The method update_timeindex handles the new holdings tracking. It firstly obtains the latest prices from the market data handler and creates a new dictionary of symbols to represent the current positions, by setting the “new” positions equal to the “current” positions. These are only changed when a FillEvent is obtained, which is handled later on in the portfolio. The method then appends this set of current positions to the all_positions list. Next, the holdings are updated in a similar manner, with the exception that the market value is recalculated by multiplying the current positions count with the closing price of the latest bar (self.current_positions[s] * bars[s][0][5]). Finally the new holdings are appended to all_holdings:

# portfolio.py

    def update_timeindex(self, event):
        """
        Adds a new record to the positions matrix for the current 
        market data bar. This reflects the PREVIOUS bar, i.e. all
        current market data at this stage is known (OLHCVI).

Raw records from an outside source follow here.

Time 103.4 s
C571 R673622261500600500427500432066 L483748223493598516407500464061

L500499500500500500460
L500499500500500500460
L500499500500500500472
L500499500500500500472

        Makes use of a MarketEvent from the events queue.
        """
        bars = {}
        for sym in self.symbol_list:
            bars[sym] = self.bars.get_latest_bars(sym, N=1)

        # Update positions
        dp = dict( (k,v) for k, v in [(s, 0) for s in self.symbol_list] )
        dp['datetime'] = bars[self.symbol_list[0]][0][1]

        for s in self.symbol_list:
            dp[s] = self.current_positions[s]

        # Append the current positions
        self.all_positions.append(dp)

        # Update holdings
        dh = dict( (k,v) for k, v in [(s, 0) for s in self.symbol_list] )
        dh['datetime'] = bars[self.symbol_list[0]][0][1]
        dh['cash'] = self.current_holdings['cash']
        dh['commission'] = self.current_holdings['commission']
        dh['total'] = self.current_holdings['cash']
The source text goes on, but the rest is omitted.